IN028-11
Toward Global-Scale Field Boundary Delineation Using Deep Learning

Friday, 11 December 2020: 19:30
Virtual
Erfan Rostami, Sherrie Wang, Stefania Di Tommaso and David B Lobell, Stanford University, Stanford, CA, United States
Abstract:
The size and spatial distribution of agricultural fields are basic characteristics of rural landscapes, crucial to understanding how food is grown globally and useful as input to crop type and yield mapping. Despite their importance, fields remain poorly delineated in smallholder systems in the developing world. Traditionally, data on crop fields are either gathered through ground surveys or extracted from high resolution aerial imagery; in much of the developing world, infrastructure to conduct surveys or fly imaging aircraft is very limited or nonexistent.

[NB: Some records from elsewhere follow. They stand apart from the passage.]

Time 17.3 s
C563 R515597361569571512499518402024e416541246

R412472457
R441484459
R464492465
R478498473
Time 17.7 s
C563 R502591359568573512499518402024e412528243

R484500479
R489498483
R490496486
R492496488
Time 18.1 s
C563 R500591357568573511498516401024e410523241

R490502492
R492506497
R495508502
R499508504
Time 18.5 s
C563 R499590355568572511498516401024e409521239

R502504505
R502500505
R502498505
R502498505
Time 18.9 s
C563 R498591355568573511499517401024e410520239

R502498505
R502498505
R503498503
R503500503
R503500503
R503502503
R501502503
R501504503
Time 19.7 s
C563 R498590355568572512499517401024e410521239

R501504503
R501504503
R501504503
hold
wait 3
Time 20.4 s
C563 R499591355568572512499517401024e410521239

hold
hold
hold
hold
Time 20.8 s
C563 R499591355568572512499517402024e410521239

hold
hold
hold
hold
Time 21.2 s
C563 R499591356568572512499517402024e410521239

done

High resolution satellite imagery and recent advances in computer vision offer opportunities for automated segmentation of field boundaries. In particular, satellite imagery taken by Planet Labs and the Sentinel constellation are now at a high enough resolution to see field boundaries in smallholder systems, while deep learning models like convolutional neural networks (CNNs) have been shown to outperform humans on tasks like differentiating animals in images or diagnosing breast cancer in X-rays. Satellite images share many properties with images on which neural networks have been shown to perform well, but also have key differences (such as the number of spectral bands). Hence there is room to create innovative network architectures for remotely sensed data in addition to tackling an important agricultural application.

In this work, we use deep learning to delineate field boundaries in smallholder systems by transferring knowledge from countries with large field boundary datasets. We use a random sample of labeled land parcels in Europe to train segmentation models such as U-Net and Mask R-CNN, and later we transfer the acquired knowledge to smallholder systems with smaller quantities of labels. This model can help with analysis of agricultural lands based on a field as a unit while decreasing dataset noise and increasing computational efficiency compared to pixel-based models.